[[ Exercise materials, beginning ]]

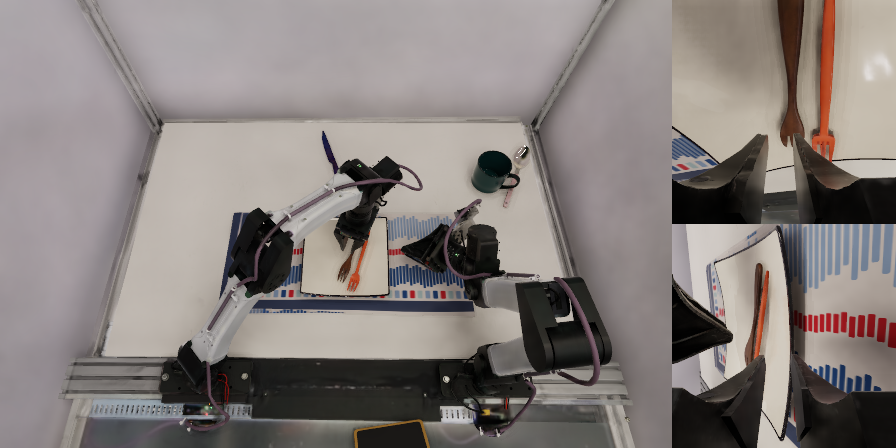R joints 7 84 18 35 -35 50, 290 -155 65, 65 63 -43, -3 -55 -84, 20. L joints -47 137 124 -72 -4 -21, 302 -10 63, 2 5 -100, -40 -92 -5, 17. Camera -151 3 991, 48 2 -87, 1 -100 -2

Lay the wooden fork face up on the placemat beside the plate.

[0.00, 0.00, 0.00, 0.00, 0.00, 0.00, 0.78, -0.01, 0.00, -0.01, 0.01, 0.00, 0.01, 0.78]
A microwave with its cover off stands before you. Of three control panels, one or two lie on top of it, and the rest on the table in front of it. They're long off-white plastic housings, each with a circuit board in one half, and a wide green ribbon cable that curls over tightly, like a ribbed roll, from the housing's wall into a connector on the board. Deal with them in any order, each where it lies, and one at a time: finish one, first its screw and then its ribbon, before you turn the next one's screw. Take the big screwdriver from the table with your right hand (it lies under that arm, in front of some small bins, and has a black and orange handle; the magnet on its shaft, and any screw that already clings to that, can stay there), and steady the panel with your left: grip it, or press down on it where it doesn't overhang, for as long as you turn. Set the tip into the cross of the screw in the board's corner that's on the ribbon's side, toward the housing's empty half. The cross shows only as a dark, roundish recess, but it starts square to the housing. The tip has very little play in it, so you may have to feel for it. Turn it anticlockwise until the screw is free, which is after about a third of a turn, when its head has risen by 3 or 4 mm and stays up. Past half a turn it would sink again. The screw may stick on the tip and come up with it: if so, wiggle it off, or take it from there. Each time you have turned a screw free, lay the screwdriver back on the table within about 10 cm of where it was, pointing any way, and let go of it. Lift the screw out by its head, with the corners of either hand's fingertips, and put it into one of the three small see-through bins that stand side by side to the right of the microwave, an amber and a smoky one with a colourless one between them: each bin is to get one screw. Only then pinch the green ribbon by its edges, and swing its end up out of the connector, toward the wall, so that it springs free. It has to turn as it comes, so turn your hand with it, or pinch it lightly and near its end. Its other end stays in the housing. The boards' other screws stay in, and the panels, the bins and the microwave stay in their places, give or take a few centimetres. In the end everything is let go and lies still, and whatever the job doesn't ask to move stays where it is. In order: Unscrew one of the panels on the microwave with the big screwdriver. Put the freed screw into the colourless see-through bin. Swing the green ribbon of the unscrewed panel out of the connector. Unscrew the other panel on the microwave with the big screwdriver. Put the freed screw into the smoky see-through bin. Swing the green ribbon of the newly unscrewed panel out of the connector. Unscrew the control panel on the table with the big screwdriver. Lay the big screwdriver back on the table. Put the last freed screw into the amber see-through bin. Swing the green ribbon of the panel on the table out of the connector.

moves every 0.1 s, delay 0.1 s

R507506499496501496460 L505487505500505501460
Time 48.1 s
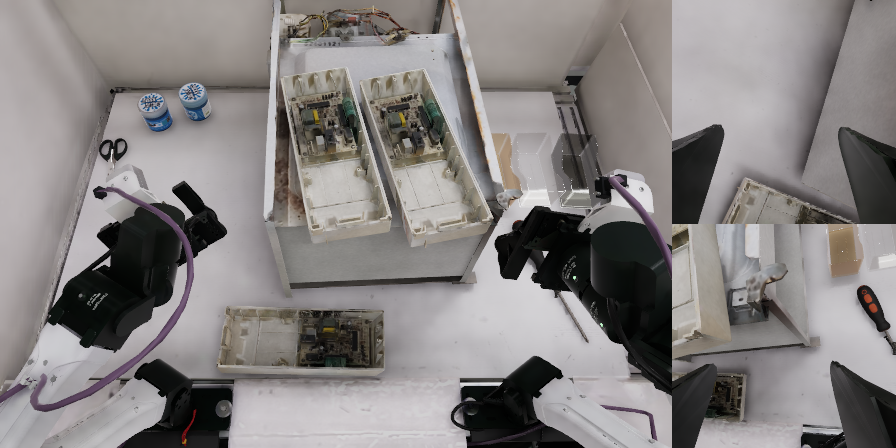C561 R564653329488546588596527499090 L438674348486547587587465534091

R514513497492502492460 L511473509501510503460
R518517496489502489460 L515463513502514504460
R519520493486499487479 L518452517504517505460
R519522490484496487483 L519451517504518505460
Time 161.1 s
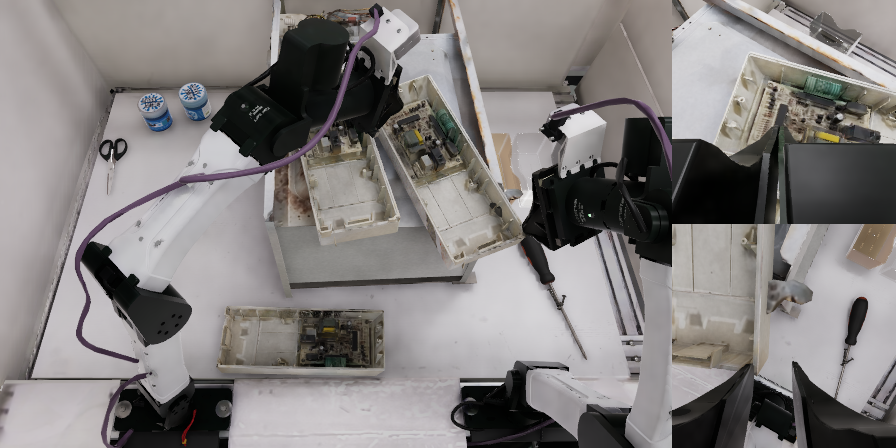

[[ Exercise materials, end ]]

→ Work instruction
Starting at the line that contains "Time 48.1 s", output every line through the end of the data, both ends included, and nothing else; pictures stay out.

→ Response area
Time 48.1 s
C561 R564653329488546588596527499090 L438674348486547587587465534091

R514513497492502492460 L511473509501510503460
R518517496489502489460 L515463513502514504460
R519520493486499487479 L518452517504517505460
R519522490484496487483 L519451517504518505460
Time 161.1 s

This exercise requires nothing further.